Maart 2010
Led in openbare verlichting kan, maar heeft nog zijn beperkingen
Energiezuinigheid is tegenwoordig het devies en dat geldt ook voor de openbare verlichting van snelwegen, straten en pleinen. Om zo weinig mogelijk kosten te maken voor die verlichting wordt al gauw gedacht aan ledverlichting. Dat lijkt een simpele oplossing, maar led-armaturen hebben nog steeds beperkingen.
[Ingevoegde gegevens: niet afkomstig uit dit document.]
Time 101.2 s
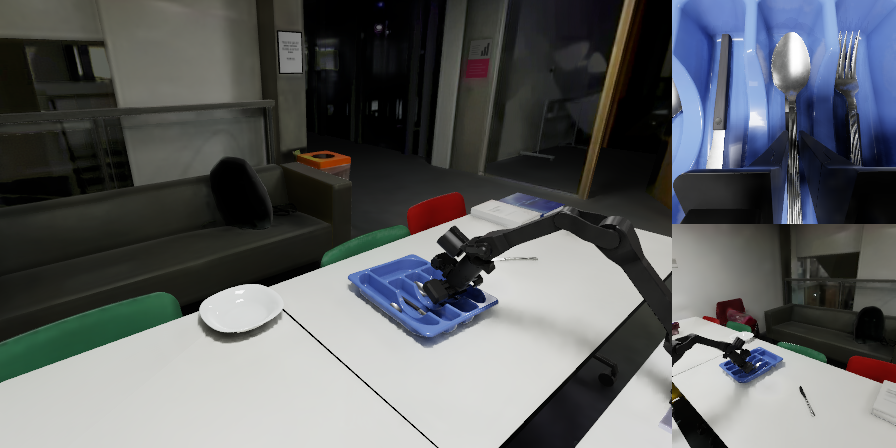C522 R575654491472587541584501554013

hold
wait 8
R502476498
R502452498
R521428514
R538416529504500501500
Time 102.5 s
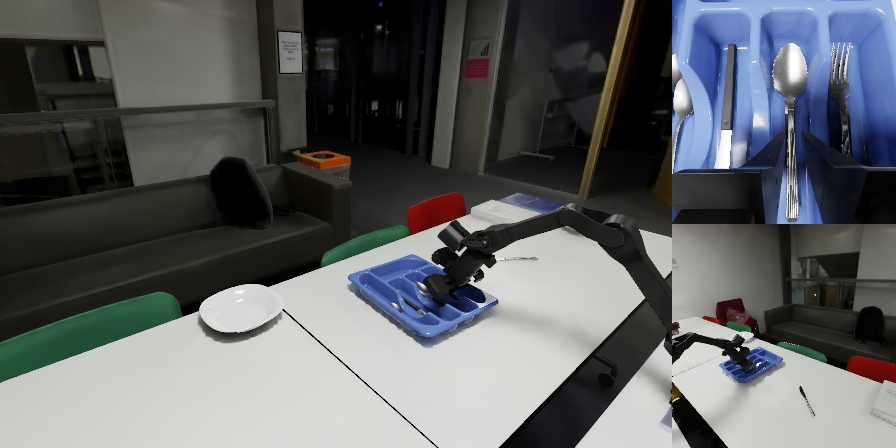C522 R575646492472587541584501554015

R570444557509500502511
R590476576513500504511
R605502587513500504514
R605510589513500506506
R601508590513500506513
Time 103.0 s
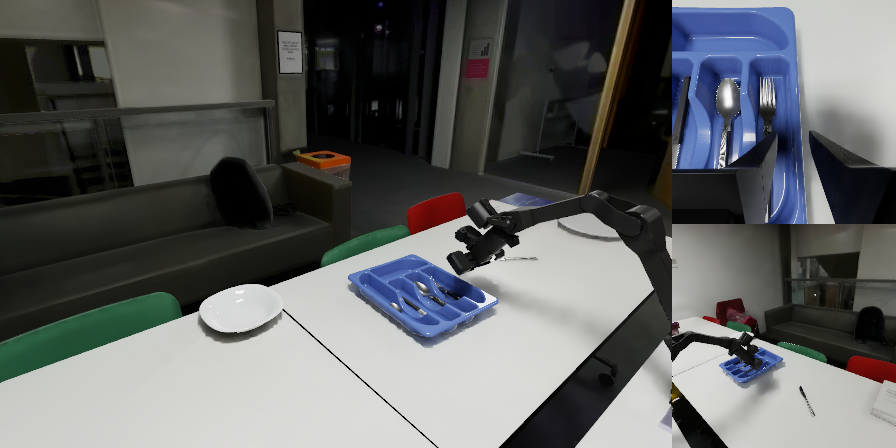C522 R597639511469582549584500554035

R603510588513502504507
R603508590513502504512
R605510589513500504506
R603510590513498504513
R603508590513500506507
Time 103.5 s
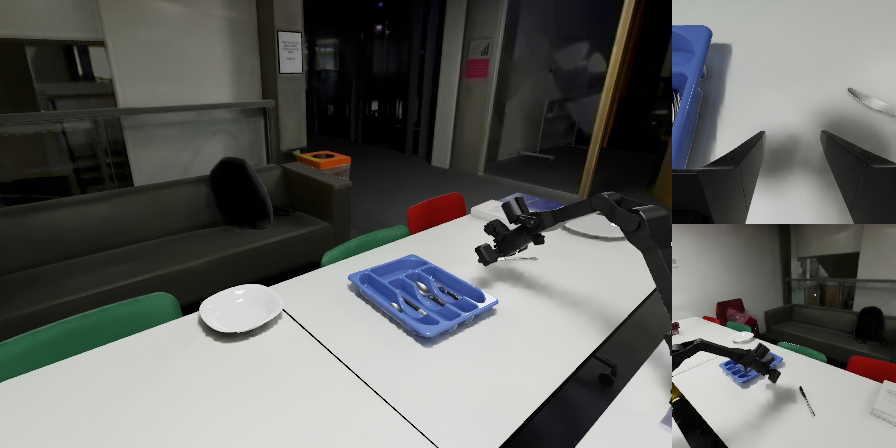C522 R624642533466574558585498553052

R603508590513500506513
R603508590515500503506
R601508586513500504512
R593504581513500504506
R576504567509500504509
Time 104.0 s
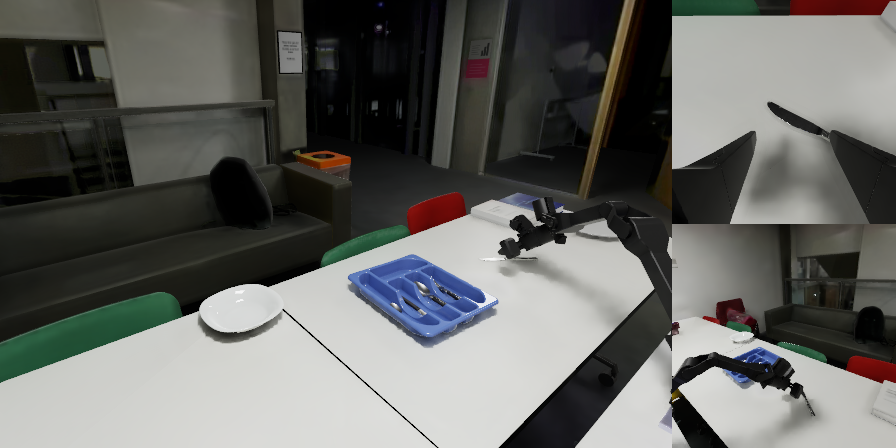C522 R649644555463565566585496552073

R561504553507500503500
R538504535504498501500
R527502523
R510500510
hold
Voor openbare verlichting (OVL) is inmiddels een flink aantal led-armaturen van betere kwaliteit beschikbaar. Toch kunnen er in dat marktsegment ook nog de nodige ‘vuiltjes’ worden aangetroffen. In Nederland lopen nu al honderden pilotprojecten in de OVL, waarbij de nadruk vooral ligt op projecten in woonstraten, langs fietspaden en op pleinen. De meningen over het lichtbeeld van de ledarmaturen – bij zowel de opdrachtgevers van deze projecten als de weggebruikers – zijn verdeeld als het gaat om de kwaliteit en de beleving van het ledlicht (zie kader ‘Lichttechnische kwaliteit en beleving kunnen beter’).
Advies
In de wereld van de OVL is Toine Adams, van adviesbureau Spectrum Advies & Design, bepaald geen onbekende. Voorheen was hij bij Rijkswaterstaat Noord-Brabant in alle geledingen van de OVL actief. 'Mijn werk bestond uit alles tussen voorbereiding en uiteindelijke realisatie.' Zo zijn het basisontwerp OVL en de lichtmasten van de vernieuwde randweg Eindhoven van zijn hand.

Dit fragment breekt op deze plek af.